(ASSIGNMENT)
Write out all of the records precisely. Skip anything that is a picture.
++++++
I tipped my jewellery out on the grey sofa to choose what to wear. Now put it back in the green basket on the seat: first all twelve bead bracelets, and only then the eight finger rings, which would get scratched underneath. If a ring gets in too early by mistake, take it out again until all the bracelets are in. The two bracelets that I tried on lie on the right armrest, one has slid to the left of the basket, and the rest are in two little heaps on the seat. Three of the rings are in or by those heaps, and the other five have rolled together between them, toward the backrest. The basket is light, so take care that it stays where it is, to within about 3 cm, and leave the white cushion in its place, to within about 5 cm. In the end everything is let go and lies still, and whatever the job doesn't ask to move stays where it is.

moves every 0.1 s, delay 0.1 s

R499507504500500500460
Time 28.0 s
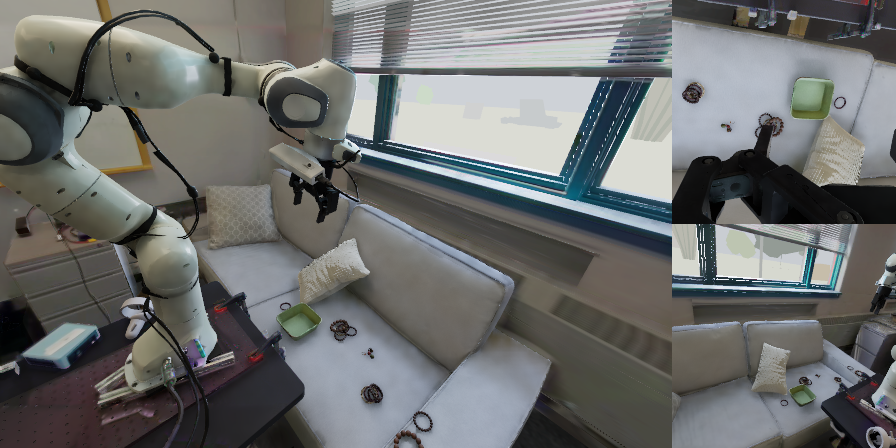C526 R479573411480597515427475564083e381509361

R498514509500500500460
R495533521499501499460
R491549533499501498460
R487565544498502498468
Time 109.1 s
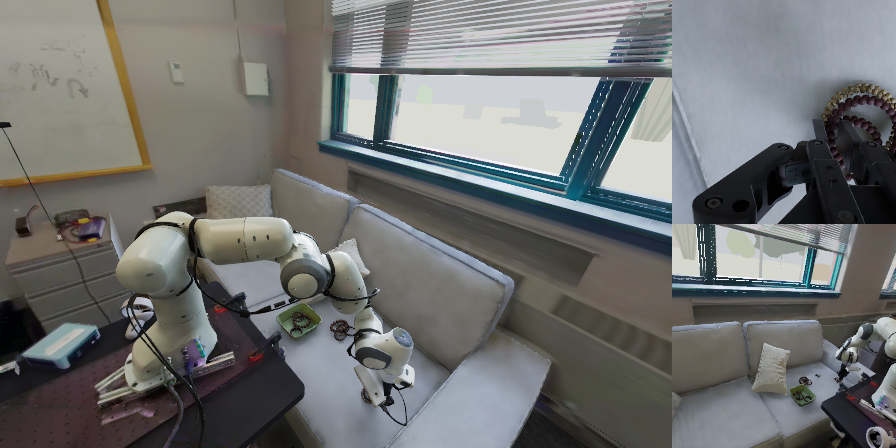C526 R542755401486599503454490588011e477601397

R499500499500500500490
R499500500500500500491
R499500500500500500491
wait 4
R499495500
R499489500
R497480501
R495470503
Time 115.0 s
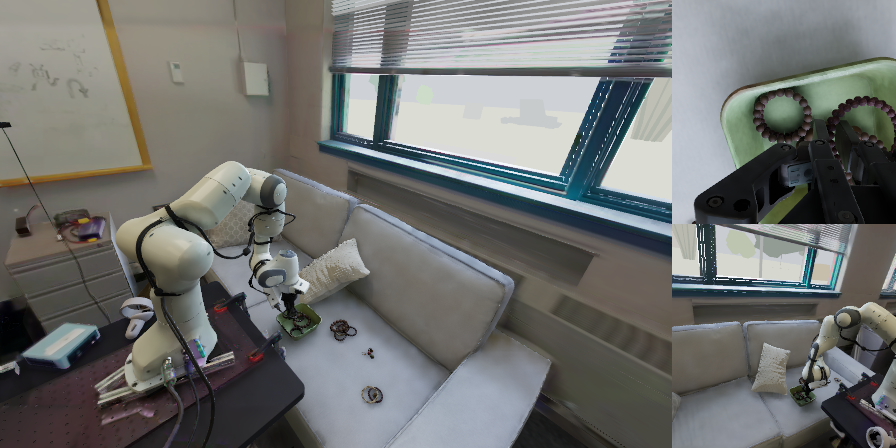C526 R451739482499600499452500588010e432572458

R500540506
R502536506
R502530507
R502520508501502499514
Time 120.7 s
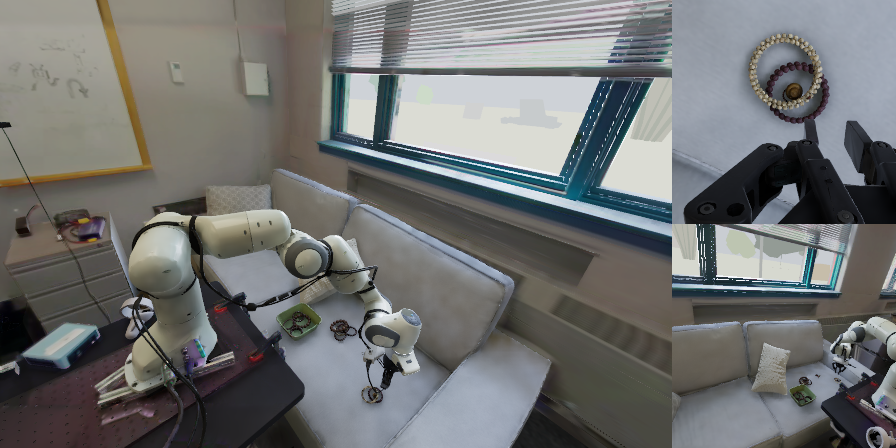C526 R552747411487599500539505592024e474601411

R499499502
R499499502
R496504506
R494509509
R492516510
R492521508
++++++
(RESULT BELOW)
I tipped my jewellery out on the grey sofa to choose what to wear. Now put it back in the green basket on the seat: first all twelve bead bracelets, and only then the eight finger rings, which would get scratched underneath. If a ring gets in too early by mistake, take it out again until all the bracelets are in. The two bracelets that I tried on lie on the right armrest, one has slid to the left of the basket, and the rest are in two little heaps on the seat. Three of the rings are in or by those heaps, and the other five have rolled together between them, toward the backrest. The basket is light, so take care that it stays where it is, to within about 3 cm, and leave the white cushion in its place, to within about 5 cm. In the end everything is let go and lies still, and whatever the job doesn't ask to move stays where it is.

moves every 0.1 s, delay 0.1 s

R499507504500500500460
Time 28.0 s
C526 R479573411480597515427475564083e381509361

R498514509500500500460
R495533521499501499460
R491549533499501498460
R487565544498502498468
Time 109.1 s
C526 R542755401486599503454490588011e477601397

R499500499500500500490
R499500500500500500491
R499500500500500500491
wait 4
R499495500
R499489500
R497480501
R495470503
Time 115.0 s
C526 R451739482499600499452500588010e432572458

R500540506
R502536506
R502530507
R502520508501502499514
Time 120.7 s
C526 R552747411487599500539505592024e474601411

R499499502
R499499502
R496504506
R494509509
R492516510
R492521508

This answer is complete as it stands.